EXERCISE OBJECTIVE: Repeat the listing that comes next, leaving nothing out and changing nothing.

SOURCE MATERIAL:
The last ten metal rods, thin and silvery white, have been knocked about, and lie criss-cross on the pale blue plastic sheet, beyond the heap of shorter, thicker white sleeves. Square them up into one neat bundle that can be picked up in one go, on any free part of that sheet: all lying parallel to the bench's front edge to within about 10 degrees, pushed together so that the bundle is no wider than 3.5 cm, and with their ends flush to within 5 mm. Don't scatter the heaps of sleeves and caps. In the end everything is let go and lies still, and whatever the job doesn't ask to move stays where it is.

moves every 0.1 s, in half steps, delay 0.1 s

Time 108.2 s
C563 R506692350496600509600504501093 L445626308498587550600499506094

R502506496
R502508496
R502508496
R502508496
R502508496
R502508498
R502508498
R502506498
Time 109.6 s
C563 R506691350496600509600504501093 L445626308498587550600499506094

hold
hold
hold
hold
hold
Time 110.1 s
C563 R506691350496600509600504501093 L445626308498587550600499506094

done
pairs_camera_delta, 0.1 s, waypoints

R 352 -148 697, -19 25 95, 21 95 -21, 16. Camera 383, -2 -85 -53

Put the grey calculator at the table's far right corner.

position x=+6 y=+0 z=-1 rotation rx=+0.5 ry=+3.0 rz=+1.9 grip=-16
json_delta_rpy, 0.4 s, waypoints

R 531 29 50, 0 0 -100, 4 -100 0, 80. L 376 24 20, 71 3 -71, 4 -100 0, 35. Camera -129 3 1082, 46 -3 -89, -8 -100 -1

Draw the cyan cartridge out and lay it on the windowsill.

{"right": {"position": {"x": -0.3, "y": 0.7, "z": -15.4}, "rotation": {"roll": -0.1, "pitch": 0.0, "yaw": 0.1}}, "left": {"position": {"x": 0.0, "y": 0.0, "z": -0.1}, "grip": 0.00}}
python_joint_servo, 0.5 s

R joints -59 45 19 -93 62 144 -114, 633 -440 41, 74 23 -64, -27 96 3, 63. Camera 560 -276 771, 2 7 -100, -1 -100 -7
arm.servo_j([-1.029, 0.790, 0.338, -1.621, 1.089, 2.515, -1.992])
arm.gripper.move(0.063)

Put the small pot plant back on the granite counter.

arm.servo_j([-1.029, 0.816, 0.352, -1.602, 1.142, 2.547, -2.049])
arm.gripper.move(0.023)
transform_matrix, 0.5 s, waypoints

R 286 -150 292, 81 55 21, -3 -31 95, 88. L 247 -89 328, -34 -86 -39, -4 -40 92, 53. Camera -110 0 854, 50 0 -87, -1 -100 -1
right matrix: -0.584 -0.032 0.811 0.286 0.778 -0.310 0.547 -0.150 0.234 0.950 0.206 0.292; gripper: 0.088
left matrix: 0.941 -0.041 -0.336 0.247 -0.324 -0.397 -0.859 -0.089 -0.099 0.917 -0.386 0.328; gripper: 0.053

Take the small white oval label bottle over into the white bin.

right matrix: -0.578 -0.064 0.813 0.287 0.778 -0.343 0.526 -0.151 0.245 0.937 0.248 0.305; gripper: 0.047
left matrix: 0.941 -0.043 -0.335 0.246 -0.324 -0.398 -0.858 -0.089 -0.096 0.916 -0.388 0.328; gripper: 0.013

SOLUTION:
The last ten metal rods, thin and silvery white, have been knocked about, and lie criss-cross on the pale blue plastic sheet, beyond the heap of shorter, thicker white sleeves. Square them up into one neat bundle that can be picked up in one go, on any free part of that sheet: all lying parallel to the bench's front edge to within about 10 degrees, pushed together so that the bundle is no wider than 3.5 cm, and with their ends flush to within 5 mm. Don't scatter the heaps of sleeves and caps. In the end everything is let go and lies still, and whatever the job doesn't ask to move stays where it is.

moves every 0.1 s, in half steps, delay 0.1 s

Time 108.2 s
C563 R506692350496600509600504501093 L445626308498587550600499506094

R502506496
R502508496
R502508496
R502508496
R502508496
R502508498
R502508498
R502506498
Time 109.6 s
C563 R506691350496600509600504501093 L445626308498587550600499506094

hold
hold
hold
hold
hold
Time 110.1 s
C563 R506691350496600509600504501093 L445626308498587550600499506094

done
pairs_camera_delta, 0.1 s, waypoints

R 352 -148 697, -19 25 95, 21 95 -21, 16. Camera 383, -2 -85 -53

Put the grey calculator at the table's far right corner.

position x=+6 y=+0 z=-1 rotation rx=+0.5 ry=+3.0 rz=+1.9 grip=-16
json_delta_rpy, 0.4 s, waypoints

R 531 29 50, 0 0 -100, 4 -100 0, 80. L 376 24 20, 71 3 -71, 4 -100 0, 35. Camera -129 3 1082, 46 -3 -89, -8 -100 -1

Draw the cyan cartridge out and lay it on the windowsill.

{"right": {"position": {"x": -0.3, "y": 0.7, "z": -15.4}, "rotation": {"roll": -0.1, "pitch": 0.0, "yaw": 0.1}}, "left": {"position": {"x": 0.0, "y": 0.0, "z": -0.1}, "grip": 0.00}}
python_joint_servo, 0.5 s

R joints -59 45 19 -93 62 144 -114, 633 -440 41, 74 23 -64, -27 96 3, 63. Camera 560 -276 771, 2 7 -100, -1 -100 -7
arm.servo_j([-1.029, 0.790, 0.338, -1.621, 1.089, 2.515, -1.992])
arm.gripper.move(0.063)

Put the small pot plant back on the granite counter.

arm.servo_j([-1.029, 0.816, 0.352, -1.602, 1.142, 2.547, -2.049])
arm.gripper.move(0.023)
transform_matrix, 0.5 s, waypoints

R 286 -150 292, 81 55 21, -3 -31 95, 88. L 247 -89 328, -34 -86 -39, -4 -40 92, 53. Camera -110 0 854, 50 0 -87, -1 -100 -1
right matrix: -0.584 -0.032 0.811 0.286 0.778 -0.310 0.547 -0.150 0.234 0.950 0.206 0.292; gripper: 0.088
left matrix: 0.941 -0.041 -0.336 0.247 -0.324 -0.397 -0.859 -0.089 -0.099 0.917 -0.386 0.328; gripper: 0.053

Take the small white oval label bottle over into the white bin.

right matrix: -0.578 -0.064 0.813 0.287 0.778 -0.343 0.526 -0.151 0.245 0.937 0.248 0.305; gripper: 0.047
left matrix: 0.941 -0.043 -0.335 0.246 -0.324 -0.398 -0.858 -0.089 -0.096 0.916 -0.388 0.328; gripper: 0.013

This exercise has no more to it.